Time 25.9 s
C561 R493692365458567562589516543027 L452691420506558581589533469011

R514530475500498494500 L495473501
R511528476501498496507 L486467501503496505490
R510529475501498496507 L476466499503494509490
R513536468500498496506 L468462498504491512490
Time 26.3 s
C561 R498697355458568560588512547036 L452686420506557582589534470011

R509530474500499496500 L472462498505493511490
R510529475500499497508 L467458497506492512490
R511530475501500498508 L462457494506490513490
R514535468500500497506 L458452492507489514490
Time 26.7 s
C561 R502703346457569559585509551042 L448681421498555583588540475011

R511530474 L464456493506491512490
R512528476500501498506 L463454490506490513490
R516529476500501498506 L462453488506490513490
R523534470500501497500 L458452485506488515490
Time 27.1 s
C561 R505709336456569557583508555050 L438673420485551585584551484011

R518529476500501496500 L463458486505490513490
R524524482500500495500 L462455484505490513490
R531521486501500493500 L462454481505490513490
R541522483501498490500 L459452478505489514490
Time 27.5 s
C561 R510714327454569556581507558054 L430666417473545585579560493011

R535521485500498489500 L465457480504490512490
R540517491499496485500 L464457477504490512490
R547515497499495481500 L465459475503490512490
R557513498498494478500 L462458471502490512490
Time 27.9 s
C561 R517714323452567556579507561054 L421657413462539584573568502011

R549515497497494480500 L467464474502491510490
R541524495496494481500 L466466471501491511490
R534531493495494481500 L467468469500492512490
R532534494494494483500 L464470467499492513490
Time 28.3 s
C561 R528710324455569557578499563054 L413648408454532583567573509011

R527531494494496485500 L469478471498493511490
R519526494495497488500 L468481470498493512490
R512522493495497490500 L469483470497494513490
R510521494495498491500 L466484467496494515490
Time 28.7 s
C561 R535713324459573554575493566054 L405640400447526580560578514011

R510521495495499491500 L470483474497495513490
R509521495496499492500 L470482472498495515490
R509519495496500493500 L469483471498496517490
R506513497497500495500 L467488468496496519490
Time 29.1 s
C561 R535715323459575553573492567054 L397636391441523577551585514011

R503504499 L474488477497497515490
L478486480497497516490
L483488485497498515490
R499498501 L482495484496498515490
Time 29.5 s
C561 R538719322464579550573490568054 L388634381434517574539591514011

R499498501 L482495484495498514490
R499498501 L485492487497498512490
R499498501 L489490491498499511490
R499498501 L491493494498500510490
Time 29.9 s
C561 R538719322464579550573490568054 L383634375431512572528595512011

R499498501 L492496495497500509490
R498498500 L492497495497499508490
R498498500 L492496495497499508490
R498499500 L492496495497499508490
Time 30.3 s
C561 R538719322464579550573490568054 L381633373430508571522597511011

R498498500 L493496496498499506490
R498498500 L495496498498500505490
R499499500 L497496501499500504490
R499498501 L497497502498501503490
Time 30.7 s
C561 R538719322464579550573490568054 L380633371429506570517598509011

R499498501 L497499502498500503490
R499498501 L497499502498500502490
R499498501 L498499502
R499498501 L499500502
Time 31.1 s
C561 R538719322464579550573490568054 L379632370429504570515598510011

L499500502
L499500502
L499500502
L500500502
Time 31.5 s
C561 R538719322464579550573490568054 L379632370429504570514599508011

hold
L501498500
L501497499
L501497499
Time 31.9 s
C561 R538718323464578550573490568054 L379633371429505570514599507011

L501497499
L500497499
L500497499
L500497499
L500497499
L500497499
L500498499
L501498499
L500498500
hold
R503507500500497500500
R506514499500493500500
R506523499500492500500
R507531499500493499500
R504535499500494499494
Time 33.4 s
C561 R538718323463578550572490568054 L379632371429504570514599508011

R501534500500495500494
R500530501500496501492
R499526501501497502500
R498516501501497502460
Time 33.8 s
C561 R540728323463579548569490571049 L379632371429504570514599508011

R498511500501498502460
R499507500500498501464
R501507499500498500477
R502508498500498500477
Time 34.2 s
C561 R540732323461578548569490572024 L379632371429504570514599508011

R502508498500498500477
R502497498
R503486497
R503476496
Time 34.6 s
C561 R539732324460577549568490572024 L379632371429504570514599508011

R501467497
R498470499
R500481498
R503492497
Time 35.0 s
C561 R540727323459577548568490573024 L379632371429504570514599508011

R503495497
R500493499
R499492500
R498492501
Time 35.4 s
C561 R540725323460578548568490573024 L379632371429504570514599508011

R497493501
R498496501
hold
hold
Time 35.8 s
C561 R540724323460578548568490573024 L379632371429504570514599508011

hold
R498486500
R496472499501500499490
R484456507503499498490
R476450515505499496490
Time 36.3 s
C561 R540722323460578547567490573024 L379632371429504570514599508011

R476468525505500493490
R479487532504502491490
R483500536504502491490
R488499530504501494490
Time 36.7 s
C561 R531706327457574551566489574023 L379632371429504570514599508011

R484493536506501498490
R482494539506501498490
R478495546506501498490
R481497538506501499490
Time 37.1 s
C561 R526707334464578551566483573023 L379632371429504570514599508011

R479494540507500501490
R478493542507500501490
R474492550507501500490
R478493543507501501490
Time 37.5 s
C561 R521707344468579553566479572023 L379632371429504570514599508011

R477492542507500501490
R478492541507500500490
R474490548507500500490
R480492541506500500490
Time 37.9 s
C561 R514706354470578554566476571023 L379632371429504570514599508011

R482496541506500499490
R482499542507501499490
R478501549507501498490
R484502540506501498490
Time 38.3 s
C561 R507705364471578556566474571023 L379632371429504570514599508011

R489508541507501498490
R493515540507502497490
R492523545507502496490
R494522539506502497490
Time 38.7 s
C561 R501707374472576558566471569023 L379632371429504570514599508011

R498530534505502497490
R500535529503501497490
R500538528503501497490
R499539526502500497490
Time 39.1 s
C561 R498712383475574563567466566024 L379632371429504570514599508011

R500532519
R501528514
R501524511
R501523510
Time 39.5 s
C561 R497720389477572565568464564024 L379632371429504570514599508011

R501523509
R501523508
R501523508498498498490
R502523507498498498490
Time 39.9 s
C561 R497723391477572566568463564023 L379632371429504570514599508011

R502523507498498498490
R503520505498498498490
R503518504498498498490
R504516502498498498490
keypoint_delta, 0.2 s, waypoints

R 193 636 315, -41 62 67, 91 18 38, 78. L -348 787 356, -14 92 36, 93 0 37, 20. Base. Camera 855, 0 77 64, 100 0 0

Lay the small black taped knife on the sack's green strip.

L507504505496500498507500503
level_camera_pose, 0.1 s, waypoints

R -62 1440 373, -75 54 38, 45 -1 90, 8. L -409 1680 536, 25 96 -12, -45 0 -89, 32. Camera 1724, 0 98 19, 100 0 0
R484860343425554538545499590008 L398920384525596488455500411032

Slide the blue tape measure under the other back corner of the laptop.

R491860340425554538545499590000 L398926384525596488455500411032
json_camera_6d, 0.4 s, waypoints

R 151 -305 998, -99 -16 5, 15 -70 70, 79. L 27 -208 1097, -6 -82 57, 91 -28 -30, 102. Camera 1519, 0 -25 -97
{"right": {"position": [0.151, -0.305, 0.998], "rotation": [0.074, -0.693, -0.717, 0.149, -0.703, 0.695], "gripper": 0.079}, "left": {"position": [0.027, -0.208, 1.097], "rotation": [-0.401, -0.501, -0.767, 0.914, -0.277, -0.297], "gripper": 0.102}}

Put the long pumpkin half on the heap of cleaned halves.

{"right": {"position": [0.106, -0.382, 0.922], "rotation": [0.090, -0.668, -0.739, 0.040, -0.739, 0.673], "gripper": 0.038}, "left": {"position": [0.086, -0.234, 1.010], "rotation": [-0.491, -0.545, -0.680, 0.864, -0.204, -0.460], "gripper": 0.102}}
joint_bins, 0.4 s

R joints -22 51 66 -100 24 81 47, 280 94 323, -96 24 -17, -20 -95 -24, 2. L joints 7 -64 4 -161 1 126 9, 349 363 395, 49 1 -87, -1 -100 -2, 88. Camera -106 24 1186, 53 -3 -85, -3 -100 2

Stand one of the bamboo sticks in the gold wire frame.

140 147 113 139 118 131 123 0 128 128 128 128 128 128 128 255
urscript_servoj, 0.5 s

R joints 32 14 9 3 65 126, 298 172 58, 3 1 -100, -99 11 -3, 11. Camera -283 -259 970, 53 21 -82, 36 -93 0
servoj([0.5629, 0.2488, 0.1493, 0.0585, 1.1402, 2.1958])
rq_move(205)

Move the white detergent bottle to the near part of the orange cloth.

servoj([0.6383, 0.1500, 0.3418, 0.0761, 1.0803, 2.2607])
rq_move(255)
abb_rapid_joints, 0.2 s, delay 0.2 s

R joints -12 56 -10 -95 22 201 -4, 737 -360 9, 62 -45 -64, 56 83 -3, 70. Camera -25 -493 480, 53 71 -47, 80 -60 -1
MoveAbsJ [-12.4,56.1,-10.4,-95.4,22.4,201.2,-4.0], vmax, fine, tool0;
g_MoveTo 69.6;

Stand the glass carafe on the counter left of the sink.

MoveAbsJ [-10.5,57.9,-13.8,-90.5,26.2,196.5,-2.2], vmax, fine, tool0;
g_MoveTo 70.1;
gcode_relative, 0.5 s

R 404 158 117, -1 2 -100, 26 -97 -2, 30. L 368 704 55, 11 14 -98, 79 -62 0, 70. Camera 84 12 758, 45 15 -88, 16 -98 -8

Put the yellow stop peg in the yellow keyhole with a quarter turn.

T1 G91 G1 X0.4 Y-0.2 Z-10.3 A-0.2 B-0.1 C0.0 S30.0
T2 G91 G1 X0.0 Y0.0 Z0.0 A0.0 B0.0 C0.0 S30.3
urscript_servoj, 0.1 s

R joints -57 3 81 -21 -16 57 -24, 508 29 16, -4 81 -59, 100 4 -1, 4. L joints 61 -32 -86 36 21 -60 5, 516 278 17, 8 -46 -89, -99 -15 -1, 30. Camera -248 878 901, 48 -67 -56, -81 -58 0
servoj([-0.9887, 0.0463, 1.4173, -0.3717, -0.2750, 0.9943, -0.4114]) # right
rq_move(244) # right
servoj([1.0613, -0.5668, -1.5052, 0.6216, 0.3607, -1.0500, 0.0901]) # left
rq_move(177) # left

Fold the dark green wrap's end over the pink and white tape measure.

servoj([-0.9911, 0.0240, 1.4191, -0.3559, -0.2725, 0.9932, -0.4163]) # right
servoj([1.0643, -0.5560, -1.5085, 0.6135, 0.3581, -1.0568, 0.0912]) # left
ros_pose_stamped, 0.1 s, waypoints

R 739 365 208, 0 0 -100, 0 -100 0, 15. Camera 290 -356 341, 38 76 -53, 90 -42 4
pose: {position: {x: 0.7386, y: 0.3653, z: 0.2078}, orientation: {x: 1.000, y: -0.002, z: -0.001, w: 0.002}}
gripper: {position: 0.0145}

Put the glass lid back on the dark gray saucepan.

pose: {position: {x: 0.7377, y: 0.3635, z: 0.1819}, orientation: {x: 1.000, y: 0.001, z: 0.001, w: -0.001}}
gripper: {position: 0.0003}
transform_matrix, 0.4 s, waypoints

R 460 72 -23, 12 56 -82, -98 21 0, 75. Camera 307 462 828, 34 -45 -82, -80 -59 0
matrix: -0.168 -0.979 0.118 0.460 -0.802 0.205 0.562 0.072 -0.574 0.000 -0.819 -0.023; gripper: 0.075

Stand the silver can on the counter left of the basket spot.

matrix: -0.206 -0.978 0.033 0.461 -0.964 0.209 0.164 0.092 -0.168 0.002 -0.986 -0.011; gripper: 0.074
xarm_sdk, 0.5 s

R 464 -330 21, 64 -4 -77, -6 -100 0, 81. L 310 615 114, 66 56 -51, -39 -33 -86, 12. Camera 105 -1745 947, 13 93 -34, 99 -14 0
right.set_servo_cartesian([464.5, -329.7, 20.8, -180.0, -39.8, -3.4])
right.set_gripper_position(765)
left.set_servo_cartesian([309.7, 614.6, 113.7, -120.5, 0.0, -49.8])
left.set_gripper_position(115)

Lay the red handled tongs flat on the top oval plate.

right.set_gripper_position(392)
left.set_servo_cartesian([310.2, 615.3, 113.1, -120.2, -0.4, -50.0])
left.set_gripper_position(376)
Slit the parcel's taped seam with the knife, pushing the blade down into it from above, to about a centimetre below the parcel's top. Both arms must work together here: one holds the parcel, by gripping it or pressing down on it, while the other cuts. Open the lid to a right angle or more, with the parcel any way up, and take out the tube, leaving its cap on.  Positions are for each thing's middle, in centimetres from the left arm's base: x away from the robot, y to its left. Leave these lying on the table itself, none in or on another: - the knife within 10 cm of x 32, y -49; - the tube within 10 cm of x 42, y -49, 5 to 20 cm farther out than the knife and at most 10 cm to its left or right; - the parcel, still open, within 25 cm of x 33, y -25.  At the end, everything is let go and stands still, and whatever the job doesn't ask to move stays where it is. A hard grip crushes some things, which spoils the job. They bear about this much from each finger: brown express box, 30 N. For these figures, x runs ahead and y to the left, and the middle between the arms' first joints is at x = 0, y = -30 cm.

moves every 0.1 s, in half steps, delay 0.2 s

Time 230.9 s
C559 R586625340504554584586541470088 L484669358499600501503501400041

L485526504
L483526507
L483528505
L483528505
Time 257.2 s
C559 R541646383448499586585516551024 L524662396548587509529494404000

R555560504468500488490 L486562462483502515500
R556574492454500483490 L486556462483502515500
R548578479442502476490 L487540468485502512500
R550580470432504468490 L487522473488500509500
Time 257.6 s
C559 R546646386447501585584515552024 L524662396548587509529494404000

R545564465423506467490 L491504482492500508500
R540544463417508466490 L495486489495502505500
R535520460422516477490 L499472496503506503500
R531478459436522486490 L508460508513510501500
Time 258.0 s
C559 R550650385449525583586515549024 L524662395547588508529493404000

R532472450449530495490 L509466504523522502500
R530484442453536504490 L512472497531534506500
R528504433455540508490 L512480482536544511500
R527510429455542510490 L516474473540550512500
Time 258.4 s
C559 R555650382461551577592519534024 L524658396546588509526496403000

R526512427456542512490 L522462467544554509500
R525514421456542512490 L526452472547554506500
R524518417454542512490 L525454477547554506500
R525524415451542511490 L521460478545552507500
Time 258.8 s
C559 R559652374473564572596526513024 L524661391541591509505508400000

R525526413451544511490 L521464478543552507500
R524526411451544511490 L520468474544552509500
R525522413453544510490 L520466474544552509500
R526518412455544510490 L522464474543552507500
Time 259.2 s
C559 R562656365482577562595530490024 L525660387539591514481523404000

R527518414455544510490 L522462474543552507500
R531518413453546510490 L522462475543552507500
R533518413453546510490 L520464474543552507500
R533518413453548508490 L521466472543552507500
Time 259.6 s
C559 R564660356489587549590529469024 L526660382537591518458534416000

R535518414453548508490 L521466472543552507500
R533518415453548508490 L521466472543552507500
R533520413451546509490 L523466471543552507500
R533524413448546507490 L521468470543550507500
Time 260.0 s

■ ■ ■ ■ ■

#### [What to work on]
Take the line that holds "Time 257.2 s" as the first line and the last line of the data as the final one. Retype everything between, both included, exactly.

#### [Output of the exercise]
Time 257.2 s
C559 R541646383448499586585516551024 L524662396548587509529494404000

R555560504468500488490 L486562462483502515500
R556574492454500483490 L486556462483502515500
R548578479442502476490 L487540468485502512500
R550580470432504468490 L487522473488500509500
Time 257.6 s
C559 R546646386447501585584515552024 L524662396548587509529494404000

R545564465423506467490 L491504482492500508500
R540544463417508466490 L495486489495502505500
R535520460422516477490 L499472496503506503500
R531478459436522486490 L508460508513510501500
Time 258.0 s
C559 R550650385449525583586515549024 L524662395547588508529493404000

R532472450449530495490 L509466504523522502500
R530484442453536504490 L512472497531534506500
R528504433455540508490 L512480482536544511500
R527510429455542510490 L516474473540550512500
Time 258.4 s
C559 R555650382461551577592519534024 L524658396546588509526496403000

R526512427456542512490 L522462467544554509500
R525514421456542512490 L526452472547554506500
R524518417454542512490 L525454477547554506500
R525524415451542511490 L521460478545552507500
Time 258.8 s
C559 R559652374473564572596526513024 L524661391541591509505508400000

R525526413451544511490 L521464478543552507500
R524526411451544511490 L520468474544552509500
R525522413453544510490 L520466474544552509500
R526518412455544510490 L522464474543552507500
Time 259.2 s
C559 R562656365482577562595530490024 L525660387539591514481523404000

R527518414455544510490 L522462474543552507500
R531518413453546510490 L522462475543552507500
R533518413453546510490 L520464474543552507500
R533518413453548508490 L521466472543552507500
Time 259.6 s
C559 R564660356489587549590529469024 L526660382537591518458534416000

R535518414453548508490 L521466472543552507500
R533518415453548508490 L521466472543552507500
R533520413451546509490 L523466471543552507500
R533524413448546507490 L521468470543550507500
Time 260.0 s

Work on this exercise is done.